Dans quelle mesure le débat actuel en France sur la torture pendant la guerre d'Algérie finira-t-il par ouvrir sur l'actualité des exactions militaires dans ce pays ? Y a-t-il un intransgressible délai de silence de quarante ans que rien ne peut abolir, ou une sorte de champ clos de l'Histoire que le débat d'actualité est sommé, à titre conservatoire, de ne pas empiéter ? Autrement dit, la vérité est-elle vouée à une quarantaine durant laquelle elle doit se purifier de ses germes vénéneux avant qu'on ne l'approche ?
On dira que le recul établit les faits. Que l'Histoire a ceci de supérieur sur l'actualité qu'elle atténue les tensions, et donc les manipulations. Mais on dit aussi que l'amitié est supérieure à l'amour, à peu près pour les mêmes raisons. Pourtant, qui se contente de la tiédeur de l'amitié ?
Observons comment, pour le seul cas de l'Algérie, l'actualité a raillé l'Histoire tout récemment. Au moment où le régime d'Alger organisait la mascarade du retour du chanteur Enrico Macias, les présomptions s'accumulaient sur l'implication de l'armée dans l'assassinat du chanteur Lounès Matoub.

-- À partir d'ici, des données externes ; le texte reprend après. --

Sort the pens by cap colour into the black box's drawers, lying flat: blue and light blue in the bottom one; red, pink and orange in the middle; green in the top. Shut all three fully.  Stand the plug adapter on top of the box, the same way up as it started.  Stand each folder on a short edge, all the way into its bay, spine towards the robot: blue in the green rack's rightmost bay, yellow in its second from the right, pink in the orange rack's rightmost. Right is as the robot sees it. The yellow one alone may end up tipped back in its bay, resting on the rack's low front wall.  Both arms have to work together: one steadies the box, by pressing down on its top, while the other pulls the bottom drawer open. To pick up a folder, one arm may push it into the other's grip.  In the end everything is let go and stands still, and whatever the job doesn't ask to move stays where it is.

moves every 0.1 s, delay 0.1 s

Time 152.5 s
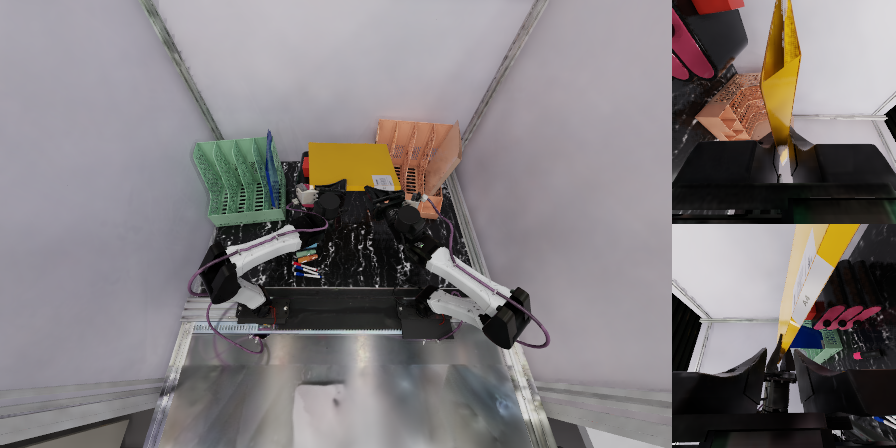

Il nous a été évité de justesse (peu importe que ce fût pour de mauvaises raisons) de voir les arts et la liberté glorifier les mécènes quand ils devaient stigmatiser les bourreaux.
Et aujourd'hui, l'empoignade sur la torture battant son plein, le livre de Nasroullah Yous sur le massacre de Bentalha envoie ses blessures vives télescoper les cicatrices de la guerre d'Algérie.